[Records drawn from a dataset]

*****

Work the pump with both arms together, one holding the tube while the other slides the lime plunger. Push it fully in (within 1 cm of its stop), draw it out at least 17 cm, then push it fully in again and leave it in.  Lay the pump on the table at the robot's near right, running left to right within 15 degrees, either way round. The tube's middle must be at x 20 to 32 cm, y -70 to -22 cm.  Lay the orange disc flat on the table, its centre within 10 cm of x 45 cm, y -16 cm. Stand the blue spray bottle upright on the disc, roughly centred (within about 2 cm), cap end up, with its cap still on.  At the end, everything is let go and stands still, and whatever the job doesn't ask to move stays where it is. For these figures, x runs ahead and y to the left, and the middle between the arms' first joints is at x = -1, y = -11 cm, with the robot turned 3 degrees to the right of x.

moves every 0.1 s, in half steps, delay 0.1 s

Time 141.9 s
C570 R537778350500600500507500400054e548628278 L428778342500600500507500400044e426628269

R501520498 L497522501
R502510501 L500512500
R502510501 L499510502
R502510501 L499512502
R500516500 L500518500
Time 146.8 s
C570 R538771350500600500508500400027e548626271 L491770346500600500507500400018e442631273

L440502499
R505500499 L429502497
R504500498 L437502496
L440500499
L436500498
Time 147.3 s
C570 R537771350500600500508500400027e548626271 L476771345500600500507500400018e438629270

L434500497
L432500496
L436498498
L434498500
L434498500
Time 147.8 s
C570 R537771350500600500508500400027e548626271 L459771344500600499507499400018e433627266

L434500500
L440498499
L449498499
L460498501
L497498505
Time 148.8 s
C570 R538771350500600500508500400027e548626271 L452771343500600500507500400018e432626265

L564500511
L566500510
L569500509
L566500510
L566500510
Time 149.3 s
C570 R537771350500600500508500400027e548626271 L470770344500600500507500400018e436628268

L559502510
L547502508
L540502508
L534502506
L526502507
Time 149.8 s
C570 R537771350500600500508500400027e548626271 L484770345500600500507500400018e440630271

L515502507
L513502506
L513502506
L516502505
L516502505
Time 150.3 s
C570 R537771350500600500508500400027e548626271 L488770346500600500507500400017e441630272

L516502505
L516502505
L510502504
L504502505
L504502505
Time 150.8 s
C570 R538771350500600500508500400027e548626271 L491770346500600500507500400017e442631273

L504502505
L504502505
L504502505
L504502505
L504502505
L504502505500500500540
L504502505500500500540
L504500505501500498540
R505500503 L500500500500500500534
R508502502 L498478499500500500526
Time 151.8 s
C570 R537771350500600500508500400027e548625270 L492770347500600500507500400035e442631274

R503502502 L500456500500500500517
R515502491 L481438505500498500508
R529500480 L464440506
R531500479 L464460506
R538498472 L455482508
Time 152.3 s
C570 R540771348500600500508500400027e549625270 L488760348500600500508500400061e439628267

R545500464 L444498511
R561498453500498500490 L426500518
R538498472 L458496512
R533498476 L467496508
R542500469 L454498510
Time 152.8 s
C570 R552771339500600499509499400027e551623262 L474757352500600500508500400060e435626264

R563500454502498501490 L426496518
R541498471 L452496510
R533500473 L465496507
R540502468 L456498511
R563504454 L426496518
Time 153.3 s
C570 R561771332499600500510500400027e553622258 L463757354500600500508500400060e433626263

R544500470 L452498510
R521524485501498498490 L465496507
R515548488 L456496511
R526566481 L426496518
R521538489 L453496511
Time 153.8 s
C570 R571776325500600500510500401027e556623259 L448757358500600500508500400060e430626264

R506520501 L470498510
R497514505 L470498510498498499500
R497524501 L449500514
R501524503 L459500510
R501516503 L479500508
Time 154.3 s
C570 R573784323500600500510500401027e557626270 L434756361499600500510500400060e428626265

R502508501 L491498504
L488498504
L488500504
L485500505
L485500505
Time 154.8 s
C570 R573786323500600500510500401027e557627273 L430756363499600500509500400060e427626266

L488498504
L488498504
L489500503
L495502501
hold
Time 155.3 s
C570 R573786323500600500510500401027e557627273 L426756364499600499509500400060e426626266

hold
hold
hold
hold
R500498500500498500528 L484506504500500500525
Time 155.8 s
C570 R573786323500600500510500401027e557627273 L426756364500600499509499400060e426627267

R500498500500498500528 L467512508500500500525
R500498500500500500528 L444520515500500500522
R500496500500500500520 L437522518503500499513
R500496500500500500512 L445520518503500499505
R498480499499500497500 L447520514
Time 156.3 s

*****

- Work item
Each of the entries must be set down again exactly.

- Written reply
Work the pump with both arms together, one holding the tube while the other slides the lime plunger. Push it fully in (within 1 cm of its stop), draw it out at least 17 cm, then push it fully in again and leave it in.  Lay the pump on the table at the robot's near right, running left to right within 15 degrees, either way round. The tube's middle must be at x 20 to 32 cm, y -70 to -22 cm.  Lay the orange disc flat on the table, its centre within 10 cm of x 45 cm, y -16 cm. Stand the blue spray bottle upright on the disc, roughly centred (within about 2 cm), cap end up, with its cap still on.  At the end, everything is let go and stands still, and whatever the job doesn't ask to move stays where it is. For these figures, x runs ahead and y to the left, and the middle between the arms' first joints is at x = -1, y = -11 cm, with the robot turned 3 degrees to the right of x.

moves every 0.1 s, in half steps, delay 0.1 s

Time 141.9 s
C570 R537778350500600500507500400054e548628278 L428778342500600500507500400044e426628269

R501520498 L497522501
R502510501 L500512500
R502510501 L499510502
R502510501 L499512502
R500516500 L500518500
Time 146.8 s
C570 R538771350500600500508500400027e548626271 L491770346500600500507500400018e442631273

L440502499
R505500499 L429502497
R504500498 L437502496
L440500499
L436500498
Time 147.3 s
C570 R537771350500600500508500400027e548626271 L476771345500600500507500400018e438629270

L434500497
L432500496
L436498498
L434498500
L434498500
Time 147.8 s
C570 R537771350500600500508500400027e548626271 L459771344500600499507499400018e433627266

L434500500
L440498499
L449498499
L460498501
L497498505
Time 148.8 s
C570 R538771350500600500508500400027e548626271 L452771343500600500507500400018e432626265

L564500511
L566500510
L569500509
L566500510
L566500510
Time 149.3 s
C570 R537771350500600500508500400027e548626271 L470770344500600500507500400018e436628268

L559502510
L547502508
L540502508
L534502506
L526502507
Time 149.8 s
C570 R537771350500600500508500400027e548626271 L484770345500600500507500400018e440630271

L515502507
L513502506
L513502506
L516502505
L516502505
Time 150.3 s
C570 R537771350500600500508500400027e548626271 L488770346500600500507500400017e441630272

L516502505
L516502505
L510502504
L504502505
L504502505
Time 150.8 s
C570 R538771350500600500508500400027e548626271 L491770346500600500507500400017e442631273

L504502505
L504502505
L504502505
L504502505
L504502505
L504502505500500500540
L504502505500500500540
L504500505501500498540
R505500503 L500500500500500500534
R508502502 L498478499500500500526
Time 151.8 s
C570 R537771350500600500508500400027e548625270 L492770347500600500507500400035e442631274

R503502502 L500456500500500500517
R515502491 L481438505500498500508
R529500480 L464440506
R531500479 L464460506
R538498472 L455482508
Time 152.3 s
C570 R540771348500600500508500400027e549625270 L488760348500600500508500400061e439628267

R545500464 L444498511
R561498453500498500490 L426500518
R538498472 L458496512
R533498476 L467496508
R542500469 L454498510
Time 152.8 s
C570 R552771339500600499509499400027e551623262 L474757352500600500508500400060e435626264

R563500454502498501490 L426496518
R541498471 L452496510
R533500473 L465496507
R540502468 L456498511
R563504454 L426496518
Time 153.3 s
C570 R561771332499600500510500400027e553622258 L463757354500600500508500400060e433626263

R544500470 L452498510
R521524485501498498490 L465496507
R515548488 L456496511
R526566481 L426496518
R521538489 L453496511
Time 153.8 s
C570 R571776325500600500510500401027e556623259 L448757358500600500508500400060e430626264

R506520501 L470498510
R497514505 L470498510498498499500
R497524501 L449500514
R501524503 L459500510
R501516503 L479500508
Time 154.3 s
C570 R573784323500600500510500401027e557626270 L434756361499600500510500400060e428626265

R502508501 L491498504
L488498504
L488500504
L485500505
L485500505
Time 154.8 s
C570 R573786323500600500510500401027e557627273 L430756363499600500509500400060e427626266

L488498504
L488498504
L489500503
L495502501
hold
Time 155.3 s
C570 R573786323500600500510500401027e557627273 L426756364499600499509500400060e426626266

hold
hold
hold
hold
R500498500500498500528 L484506504500500500525
Time 155.8 s
C570 R573786323500600500510500401027e557627273 L426756364500600499509499400060e426627267

R500498500500498500528 L467512508500500500525
R500498500500500500528 L444520515500500500522
R500496500500500500520 L437522518503500499513
R500496500500500500512 L445520518503500499505
R498480499499500497500 L447520514
Time 156.3 s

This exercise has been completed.